A Python toolkit for training multilingual BPE tokenizers with support for dataset streaming and efficient processing.
✅ Status: Fully Working - Successfully tested with multilingual tokenizer training!
- Multilingual tokenizer training with configurable language mixing
- HuggingFace dataset integration with streaming support
- MosaicML Streaming format conversion for efficient training
- Flexible configuration using YAML + CLI overrides
- Memory-efficient processing with dataset streaming
Uses uv
for package management:
uv sync
uv sync
# Convert HuggingFace datasets to efficient MosaicML Streaming format
# This downloads and converts 40 human languages + 10 programming languages
./init_datasets.sh
# Or convert specific datasets manually:
uv run convert-hf --dataset HuggingFaceFW/fineweb --subsets sample-10BT --target-column text --output fineweb
# Quick test with tiny config (100K samples, ~2 minutes)
uv run train --config configs/tiny.yaml
# Basic training with simple config
uv run train --config configs/simple.yaml
# With CLI overrides
uv run train --config configs/simple.yaml total_samples=25000000
# Complex multilingual setup
uv run train --config configs/complex.yaml output_dir=./my-tokenizer
# Test the tokenizer you just trained
uv run test --tokenizer-path tokenizers/796e0f-train-tiny-100k/tokenizer.json
# Or test any saved tokenizer
uv run test --tokenizer-path ./path/to/tokenizer.json
Train a multilingual BPE tokenizer with various configurations:
Convert HuggingFace datasets to MosaicML Streaming format for efficient training:
# Convert FineWeb dataset
uv run convert-hf --dataset HuggingFaceFW/fineweb --target-column text --output ./mds_datasets/fineweb
# Convert StarCoder data with specific language subsets
uv run convert-hf --dataset bigcode/starcoderdata --target-column content --subsets python,java,javascript --output ./mds_datasets/starcoderdata
# Convert with specific data directories
uv run convert-hf --dataset HuggingFaceFW/fineweb --target-column text --data-dirs CC-MAIN-2024-10,CC-MAIN-2024-18 --output ./mds_datasets/fineweb-samples
# Convert with custom split and size limit
uv run convert-hf --dataset wikitext --target-column text --split validation --max-size-gb 0.5 --output ./mds_datasets/wikitext-val
The convert-hf
command supports:
- Multiple subsets/languages: Use
--subsets
for dataset configurations - Data directories: Use
--data-dirs
for datasets organized by directories - Size limits: Control dataset size with
--max-size-gb
(default: 1GB per configuration) - Custom splits: Specify train/validation/test splits
- Automatic organization: Each subset/data_dir creates its own output folder
tokka/
├── cli/ # CLI commands
│ ├── train.py # Tokenizer training
│ ├── test.py # Tokenizer testing
│ └── convert_hf.py # HuggingFace to MDS conversion
├── configs/ # YAML configurations
│ ├── tiny.yaml # Quick test (100K samples)

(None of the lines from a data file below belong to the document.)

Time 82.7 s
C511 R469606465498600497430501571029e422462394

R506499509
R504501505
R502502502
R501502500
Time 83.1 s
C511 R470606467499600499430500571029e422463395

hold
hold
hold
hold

│ ├── simple.yaml # Basic setup
│ ├── medium.yaml # Medium complexity
│ └── complex.yaml # Full multilingual
├── tokka/ # Core library
│ ├── config.py # Configuration management
│ ├── dataset_utils.py # Dataset processing
│ └── tokenizer_utils.py # Tokenizer utilities
├── init_datasets.sh # Dataset conversion script (40 languages + 10 programming)
└── mds_datasets/ # Converted MDS datasets (created by init_datasets.sh)
Tokenizer training uses YAML configuration files with CLI override support:
# Example: configs/simple.yaml
total_samples: 1000000
vocab_size: 32000
temperature: 0.3
streaming_enabled: true
datasets:
- name: "HuggingFaceFW/fineweb"
column: "text"
priority: 1.0
CLI overrides use dot notation:
uv run train --config configs/simple.yaml total_samples=2000000
When you run uv run train --config configs/tiny.yaml
, you'll see:
🚀 Starting tokenizer training with config: configs/tiny.yaml
🔧 Configuration loaded:
Total samples: 100,000
Vocabulary size: 10,000
Output directory: ./tokenizers/<hash>-train-tiny-100k
Temperature: 0.3 (controls priority weighting)
Batch size: 5,000 (performance setting)
Datasets: 2
1. fineweb/sample-10BT (priority: 5)
2. fineweb-2/rus_Cyrl (priority: 5)
📊 Dataset Configuration:
Temperature: 0.3 (priority weighting)
Datasets: 2
sample-10BT: priority=5 → 50.0%
rus_Cyrl: priority=5 → 50.0%
...
✅ Tokenizer saved using HuggingFace save_pretrained() to: tokenizers/796e0f-train-tiny-100k
🔢 Final vocabulary size: 10000
🚀 You can now load this tokenizer with:
from transformers import AutoTokenizer
tokenizer = AutoTokenizer.from_pretrained('tokenizers/796e0f-train-tiny-100k')
The tokenizer is tested on multiple languages and all round-trip tests pass perfectly! ✅
The toolkit integrates with MosaicML Streaming for efficient dataset processing:
- Deterministic sample ordering: Reproducible across different hardware configurations
- Mid-epoch resumption: Resume training quickly after interruptions
- High throughput: Optimized for streaming large datasets
- Memory efficiency: Process datasets larger than available RAM
MIT License